By Julie Thibodeaux     

Have you been hoarding a green product idea? Now’s the time to share it.

The Small Business Development Center for Enterprise Excellence in Fort Worth and the Texas Manufacturing Assistance Center are hosting a competition called Greenovation. Organizers are offering $10,000 in prizes for the best original green idea and want to help bring the winning product to market. The contest is open to participants in Dallas, Tarrant, Collin, Denton and Johnson counties. Deadline to enter is Oct. 14.
    

 

Tom Pryor is the director of the SBDCEE, a partnership of the U.S. Small Business Administration, the state of Texas and the University of Texas at Arlington.  He said the main objective of the contest is to take the best green ideas and put them in the marketplace.  “This is not just a grandiose science fair, we want to make the inventor money as well as have a positive impact.”
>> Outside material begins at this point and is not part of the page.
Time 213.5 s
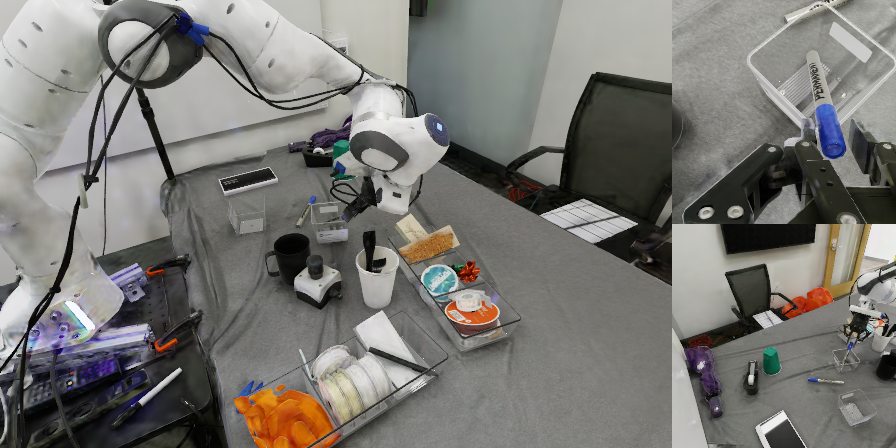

Year-round, SBDCEE offers consulting to new or existing small businesses in 49 counties in North Texas. The Fort Worth center is one of only five SBDC specialty offices in the country that focus on what’s known as the triple bottom line -- profit, planet and people -- and the center’s clientele is growing. “Because of the high unemployment rate, I’ve seen a significant increase in entrepreneurs,” said Pryor

In his workshop for pioneering business owners called Riches in Niches, Pryor touts his business theory in another rhyme: “If you’re not unique, you better be cheap.”  “A lot of people think of niche as meaning small but it’s a vacancy in the marketplace,” said Pryor. “Green is one way to make yourself unique.”

He describes one client, a civil engineer.  “That’s not unique. But he has a real passion to be a green civil engineer, that’s a niche.”  Pryor’s said his clients come from a variety of industries and range from a woman opening a green line of cosmetics to some former Texas Instruments engineers who’ve created an LED bulb to replace the tube-shaped fluorescent bulbs commonly used in overhead lighting.

The center is also working with the leaders behind the Energy and Resources Technology Hub - North Texas  an innovative 1,000-acre green development north of Fort Worth, designed for sustainable businesses and residences that aims to be energy neutral. [See earthnt.org.]   This is only the first year for the North Texas Greenovation competition but Pryor hopes that the winner will be one of the businesses who will eventually manufacture their product in the EARTH-NT development. 

Pryor said he’s promoted the contest to local school districts and colleges and is expecting entries from both TCU and UTA students.   In addition to promoting green ideas and create jobs, he wants to increase the status of inventors and scientists in the community, especially in the eyes of youth.  “We’ve got to promote these professions in the public schools. Otherwise we’re going to dry them up just like we’re drying up our water resources.”